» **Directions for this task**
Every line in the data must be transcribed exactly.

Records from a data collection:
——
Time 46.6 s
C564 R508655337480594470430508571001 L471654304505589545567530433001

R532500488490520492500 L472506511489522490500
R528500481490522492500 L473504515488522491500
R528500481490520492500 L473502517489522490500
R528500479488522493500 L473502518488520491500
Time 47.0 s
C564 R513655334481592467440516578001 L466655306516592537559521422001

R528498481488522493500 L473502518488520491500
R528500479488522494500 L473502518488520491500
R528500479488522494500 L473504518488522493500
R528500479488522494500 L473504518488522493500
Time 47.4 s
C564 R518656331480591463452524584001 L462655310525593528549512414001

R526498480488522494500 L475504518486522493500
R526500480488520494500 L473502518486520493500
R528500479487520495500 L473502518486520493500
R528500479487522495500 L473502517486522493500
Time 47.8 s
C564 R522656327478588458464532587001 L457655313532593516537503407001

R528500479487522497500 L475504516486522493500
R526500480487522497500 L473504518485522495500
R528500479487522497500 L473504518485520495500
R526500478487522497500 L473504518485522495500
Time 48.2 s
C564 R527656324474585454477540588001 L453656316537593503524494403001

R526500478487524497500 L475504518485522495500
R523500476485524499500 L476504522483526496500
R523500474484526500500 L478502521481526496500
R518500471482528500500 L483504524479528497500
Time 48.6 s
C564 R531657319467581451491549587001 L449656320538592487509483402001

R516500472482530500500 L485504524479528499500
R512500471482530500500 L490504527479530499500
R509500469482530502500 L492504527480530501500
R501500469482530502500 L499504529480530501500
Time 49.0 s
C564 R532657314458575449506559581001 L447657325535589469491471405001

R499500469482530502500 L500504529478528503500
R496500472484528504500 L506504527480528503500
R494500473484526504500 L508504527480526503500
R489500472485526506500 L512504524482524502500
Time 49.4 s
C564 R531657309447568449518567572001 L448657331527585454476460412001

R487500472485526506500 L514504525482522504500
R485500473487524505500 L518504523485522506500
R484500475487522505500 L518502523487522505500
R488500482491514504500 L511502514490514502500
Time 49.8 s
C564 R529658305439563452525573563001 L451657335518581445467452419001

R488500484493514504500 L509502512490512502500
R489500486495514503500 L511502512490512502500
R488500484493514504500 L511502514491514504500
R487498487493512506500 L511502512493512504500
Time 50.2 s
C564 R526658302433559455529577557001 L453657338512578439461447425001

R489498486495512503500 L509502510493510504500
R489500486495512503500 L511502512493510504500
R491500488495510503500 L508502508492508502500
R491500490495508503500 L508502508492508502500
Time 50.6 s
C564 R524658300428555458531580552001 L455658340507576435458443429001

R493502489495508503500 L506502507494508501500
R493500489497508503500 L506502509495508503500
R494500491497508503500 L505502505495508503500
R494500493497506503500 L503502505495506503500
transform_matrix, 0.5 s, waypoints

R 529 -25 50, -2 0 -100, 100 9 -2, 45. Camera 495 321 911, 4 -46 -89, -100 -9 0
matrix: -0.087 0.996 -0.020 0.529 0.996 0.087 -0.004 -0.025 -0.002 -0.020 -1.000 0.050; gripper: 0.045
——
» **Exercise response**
Time 46.6 s
C564 R508655337480594470430508571001 L471654304505589545567530433001

R532500488490520492500 L472506511489522490500
R528500481490522492500 L473504515488522491500
R528500481490520492500 L473502517489522490500
R528500479488522493500 L473502518488520491500
Time 47.0 s
C564 R513655334481592467440516578001 L466655306516592537559521422001

R528498481488522493500 L473502518488520491500
R528500479488522494500 L473502518488520491500
R528500479488522494500 L473504518488522493500
R528500479488522494500 L473504518488522493500
Time 47.4 s
C564 R518656331480591463452524584001 L462655310525593528549512414001

R526498480488522494500 L475504518486522493500
R526500480488520494500 L473502518486520493500
R528500479487520495500 L473502518486520493500
R528500479487522495500 L473502517486522493500
Time 47.8 s
C564 R522656327478588458464532587001 L457655313532593516537503407001

R528500479487522497500 L475504516486522493500
R526500480487522497500 L473504518485522495500
R528500479487522497500 L473504518485520495500
R526500478487522497500 L473504518485522495500
Time 48.2 s
C564 R527656324474585454477540588001 L453656316537593503524494403001

R526500478487524497500 L475504518485522495500
R523500476485524499500 L476504522483526496500
R523500474484526500500 L478502521481526496500
R518500471482528500500 L483504524479528497500
Time 48.6 s
C564 R531657319467581451491549587001 L449656320538592487509483402001

R516500472482530500500 L485504524479528499500
R512500471482530500500 L490504527479530499500
R509500469482530502500 L492504527480530501500
R501500469482530502500 L499504529480530501500
Time 49.0 s
C564 R532657314458575449506559581001 L447657325535589469491471405001

R499500469482530502500 L500504529478528503500
R496500472484528504500 L506504527480528503500
R494500473484526504500 L508504527480526503500
R489500472485526506500 L512504524482524502500
Time 49.4 s
C564 R531657309447568449518567572001 L448657331527585454476460412001

R487500472485526506500 L514504525482522504500
R485500473487524505500 L518504523485522506500
R484500475487522505500 L518502523487522505500
R488500482491514504500 L511502514490514502500
Time 49.8 s
C564 R529658305439563452525573563001 L451657335518581445467452419001

R488500484493514504500 L509502512490512502500
R489500486495514503500 L511502512490512502500
R488500484493514504500 L511502514491514504500
R487498487493512506500 L511502512493512504500
Time 50.2 s
C564 R526658302433559455529577557001 L453657338512578439461447425001

R489498486495512503500 L509502510493510504500
R489500486495512503500 L511502512493510504500
R491500488495510503500 L508502508492508502500
R491500490495508503500 L508502508492508502500
Time 50.6 s
C564 R524658300428555458531580552001 L455658340507576435458443429001

R493502489495508503500 L506502507494508501500
R493500489497508503500 L506502509495508503500
R494500491497508503500 L505502505495508503500
R494500493497506503500 L503502505495506503500
transform_matrix, 0.5 s, waypoints

R 529 -25 50, -2 0 -100, 100 9 -2, 45. Camera 495 321 911, 4 -46 -89, -100 -9 0
matrix: -0.087 0.996 -0.020 0.529 0.996 0.087 -0.004 -0.025 -0.002 -0.020 -1.000 0.050; gripper: 0.045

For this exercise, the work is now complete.